Fri Aug 28 04:22:01 CEST 2015

[Stuart Bishop <stuart at stuartbishop.net>]
> The fixed-offset classes and sorting arithmetic were the only way to
> get things round tripping.

Arithmetic has nothing to do with round tripping.  I can't explain
that any better than I already have.  Therefore it must already be
clear.  Therefore I'll go on to pretend it isn't ;-)

> Take a datetime. Convert it to another timezone.

That _alone_ can't always work right.  I gave you a specific, detailed
example before.  More generally. pick _any_ case where a UTC time `u`
corresponds to an ambiguous time in some other timezone T.  Convert
`u` to time `t` in T and back to UTC again.  The chance of getting `u`
back again is in one in two.  Without a disambiguation bit, it's
impossible for the conversion back to UTC to know which UTC time this
dance started with.  That's what "ambiguous time" _means_:  there's
more one UTC spelling of `t`.  Without a bit to specify _which_ UTC
time `t` was derived from, it's impossible to do better than just
guess which UTC time was intended.

> Add one hour to both.

But that's off in the weeds.  If you use a form of arithmetic
inappropriate for the problem you're trying to solve, _of course_
that's going to cause problems.  Use, e.g., integer arithmetic for a
problem that requires floating arithmetic, and nothing good can come
of it.  Likewise, in many cases, using floating arithmetic for a
problem that requires integer arithmetic.  Same thing using classic
arithmetic for a problem that requires timeline arithmetic.  That's
"pilot error".

> Compare.  The results were inconsistent.

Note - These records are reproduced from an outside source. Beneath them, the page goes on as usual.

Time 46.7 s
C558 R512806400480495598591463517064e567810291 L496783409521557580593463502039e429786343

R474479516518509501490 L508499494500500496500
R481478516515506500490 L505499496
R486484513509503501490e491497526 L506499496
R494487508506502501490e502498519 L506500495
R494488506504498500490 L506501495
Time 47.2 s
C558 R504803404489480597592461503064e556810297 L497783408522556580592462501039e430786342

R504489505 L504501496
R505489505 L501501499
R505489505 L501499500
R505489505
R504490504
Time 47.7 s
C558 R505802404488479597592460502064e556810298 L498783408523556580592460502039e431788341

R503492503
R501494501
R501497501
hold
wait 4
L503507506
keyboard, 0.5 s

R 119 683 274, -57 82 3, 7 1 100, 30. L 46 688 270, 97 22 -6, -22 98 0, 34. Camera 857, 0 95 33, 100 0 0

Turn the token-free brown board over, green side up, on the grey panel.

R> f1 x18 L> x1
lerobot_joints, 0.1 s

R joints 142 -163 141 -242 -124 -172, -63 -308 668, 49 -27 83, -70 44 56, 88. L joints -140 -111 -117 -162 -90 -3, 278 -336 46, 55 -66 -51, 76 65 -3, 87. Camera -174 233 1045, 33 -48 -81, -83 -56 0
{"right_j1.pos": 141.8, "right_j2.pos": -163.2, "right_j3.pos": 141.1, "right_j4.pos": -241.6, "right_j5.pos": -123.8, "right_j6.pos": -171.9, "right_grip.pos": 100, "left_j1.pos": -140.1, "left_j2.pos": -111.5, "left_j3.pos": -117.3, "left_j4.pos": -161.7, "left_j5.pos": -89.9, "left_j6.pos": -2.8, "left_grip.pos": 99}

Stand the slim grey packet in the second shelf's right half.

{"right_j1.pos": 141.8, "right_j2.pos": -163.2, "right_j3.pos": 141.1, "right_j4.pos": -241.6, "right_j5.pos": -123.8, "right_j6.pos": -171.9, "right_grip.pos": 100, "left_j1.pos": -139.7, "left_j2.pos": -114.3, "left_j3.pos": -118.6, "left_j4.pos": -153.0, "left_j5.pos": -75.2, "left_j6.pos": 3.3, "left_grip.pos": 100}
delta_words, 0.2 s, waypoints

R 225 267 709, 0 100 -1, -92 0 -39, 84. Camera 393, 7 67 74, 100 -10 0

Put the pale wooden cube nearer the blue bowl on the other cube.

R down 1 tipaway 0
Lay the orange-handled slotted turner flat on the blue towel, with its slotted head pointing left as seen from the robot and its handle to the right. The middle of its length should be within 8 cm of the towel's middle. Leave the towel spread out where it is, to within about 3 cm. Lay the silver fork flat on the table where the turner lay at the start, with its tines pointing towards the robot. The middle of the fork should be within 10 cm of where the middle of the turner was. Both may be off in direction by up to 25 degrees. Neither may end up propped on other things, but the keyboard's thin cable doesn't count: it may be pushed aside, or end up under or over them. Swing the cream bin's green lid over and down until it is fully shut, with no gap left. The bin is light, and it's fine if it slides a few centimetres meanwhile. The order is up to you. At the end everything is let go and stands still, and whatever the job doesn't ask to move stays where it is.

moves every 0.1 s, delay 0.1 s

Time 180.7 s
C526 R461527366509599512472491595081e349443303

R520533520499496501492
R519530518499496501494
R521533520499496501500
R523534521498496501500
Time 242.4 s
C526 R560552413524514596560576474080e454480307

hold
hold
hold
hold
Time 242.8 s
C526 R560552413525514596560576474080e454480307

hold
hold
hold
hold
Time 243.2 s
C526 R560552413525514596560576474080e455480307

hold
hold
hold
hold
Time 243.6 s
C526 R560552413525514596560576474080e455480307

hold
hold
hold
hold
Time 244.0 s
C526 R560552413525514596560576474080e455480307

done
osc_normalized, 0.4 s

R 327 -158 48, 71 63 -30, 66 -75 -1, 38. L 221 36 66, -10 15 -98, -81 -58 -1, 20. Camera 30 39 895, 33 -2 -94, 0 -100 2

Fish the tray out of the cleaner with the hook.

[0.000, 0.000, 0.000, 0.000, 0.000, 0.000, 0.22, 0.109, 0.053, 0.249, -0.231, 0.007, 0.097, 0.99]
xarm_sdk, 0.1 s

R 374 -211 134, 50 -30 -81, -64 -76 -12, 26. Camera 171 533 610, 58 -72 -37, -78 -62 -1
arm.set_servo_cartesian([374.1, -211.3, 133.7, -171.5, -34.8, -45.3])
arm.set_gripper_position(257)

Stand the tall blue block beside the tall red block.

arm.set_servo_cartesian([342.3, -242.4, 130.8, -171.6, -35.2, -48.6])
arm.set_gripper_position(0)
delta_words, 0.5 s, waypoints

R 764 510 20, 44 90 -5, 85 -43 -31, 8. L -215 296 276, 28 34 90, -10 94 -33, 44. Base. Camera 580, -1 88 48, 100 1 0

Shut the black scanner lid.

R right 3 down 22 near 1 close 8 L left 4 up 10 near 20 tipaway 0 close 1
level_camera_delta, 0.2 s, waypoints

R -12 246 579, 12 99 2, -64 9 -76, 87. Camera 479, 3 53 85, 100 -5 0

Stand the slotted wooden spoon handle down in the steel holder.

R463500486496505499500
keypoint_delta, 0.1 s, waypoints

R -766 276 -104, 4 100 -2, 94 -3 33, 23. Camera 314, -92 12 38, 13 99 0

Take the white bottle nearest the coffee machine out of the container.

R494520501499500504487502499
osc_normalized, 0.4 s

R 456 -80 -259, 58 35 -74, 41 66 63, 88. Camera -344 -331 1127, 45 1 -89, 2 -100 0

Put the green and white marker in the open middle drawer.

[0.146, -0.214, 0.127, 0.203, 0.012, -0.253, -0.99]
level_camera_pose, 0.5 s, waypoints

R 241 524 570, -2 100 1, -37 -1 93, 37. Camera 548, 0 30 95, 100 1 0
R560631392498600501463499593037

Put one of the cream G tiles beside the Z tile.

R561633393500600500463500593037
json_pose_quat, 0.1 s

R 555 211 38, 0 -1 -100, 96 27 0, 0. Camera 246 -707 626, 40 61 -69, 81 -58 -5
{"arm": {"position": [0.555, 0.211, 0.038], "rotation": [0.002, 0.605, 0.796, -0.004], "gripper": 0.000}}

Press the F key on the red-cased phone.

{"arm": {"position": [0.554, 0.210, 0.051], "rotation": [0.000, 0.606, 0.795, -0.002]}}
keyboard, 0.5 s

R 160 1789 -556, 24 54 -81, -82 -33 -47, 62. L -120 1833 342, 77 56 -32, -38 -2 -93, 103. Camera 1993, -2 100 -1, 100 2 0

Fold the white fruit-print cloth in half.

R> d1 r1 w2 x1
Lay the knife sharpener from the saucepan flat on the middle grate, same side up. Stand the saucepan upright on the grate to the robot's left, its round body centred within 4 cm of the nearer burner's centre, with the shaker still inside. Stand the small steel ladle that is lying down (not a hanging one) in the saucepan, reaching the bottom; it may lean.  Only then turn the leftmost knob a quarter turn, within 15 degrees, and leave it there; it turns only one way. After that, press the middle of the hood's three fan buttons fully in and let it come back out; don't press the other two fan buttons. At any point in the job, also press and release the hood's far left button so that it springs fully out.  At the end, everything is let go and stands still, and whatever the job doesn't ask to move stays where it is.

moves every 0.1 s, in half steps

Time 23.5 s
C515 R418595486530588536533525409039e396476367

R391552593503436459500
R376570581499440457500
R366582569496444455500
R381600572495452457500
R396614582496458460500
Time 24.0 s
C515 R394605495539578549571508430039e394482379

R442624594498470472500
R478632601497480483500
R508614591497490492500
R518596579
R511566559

Conversion alone can cause problems.  Using inappropriate arithmetic
is a distinct source of "garbage in, garbage out".

> You would only get correct results with fixed offset timezones,

If appropriate (timeline) arithmetic had been used instead to "add an
hour", then only the errors due to conversion endcases would have
remained.

> because the builtin arithmetic ignored the timezone,
> because there was no is_dst flag and without it it is impossible to
> get correct results.

is_dst is necessary and sufficient to repair the conversion errors.
Sorry, but all other errors were self-inflicted (using inappropriate
arithmetic).  Granted, the Python docs never did scream about this.
As Guido said in an earlier message, we pretty much just assumed
people who wanted timeline arithmetic would use UTC, or plain old
timestamps, instead.

And they still should.  It's easy to write 1-line Python functions to
implement timeline arithmetic (modulo that errors due to conversion
alone still remain), but that's a grossly inefficient way to avoid
best practice too.

> The burden was left on tzinfo implementations to deal with the problem.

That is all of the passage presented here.